Existence, scaling, and spectral gap for traveling fronts in the 2D renormalized Allen--Cahn equation

TL;DR

This paper analyzes the existence, asymptotic behavior, and spectral properties of traveling wave fronts in the 2D renormalized Allen--Cahn equation, revealing a spectral gap that grows linearly with the renormalization parameter.

Contribution

It constructs monotone traveling wave solutions, provides their asymptotic description as the regularization parameter tends to zero, and proves the existence of a spectral gap that increases linearly with the renormalization constant.

Findings

Constructed traveling wave solutions connecting renormalized equilibria.

Derived asymptotic profiles and speeds for small regularization parameters.

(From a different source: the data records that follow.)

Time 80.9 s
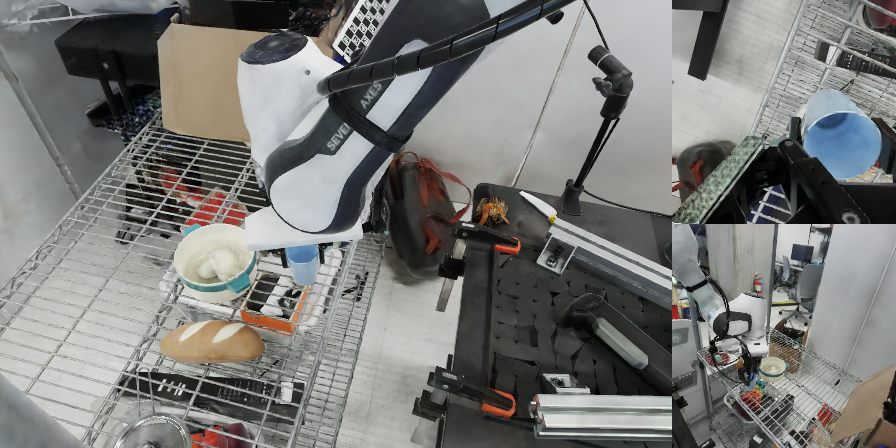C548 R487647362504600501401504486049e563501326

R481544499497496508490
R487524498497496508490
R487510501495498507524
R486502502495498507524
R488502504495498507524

Established a spectral gap that grows linearly as the regularization parameter decreases.

Abstract

We study the deterministic skeleton of the renormalized stochastic Allen--Cahn equation in spatial dimension $2$. For all sufficiently small regularization parameters $\delta>0$, we construct monotone traveling wave front solutions connecting the renormalized equilibria, derive a small-$\delta$ asymptotic description of their profile and speed, and identify the leading-order contributions. Linearizing about the wave and working in a naturally chosen weighted space, we show that there exists a spectral gap between the symmetry induced eigenvalue $0$ and the rest of the spectrum. The spectral gap grows linearly in the renormalization constant as $\delta\downarrow 0$.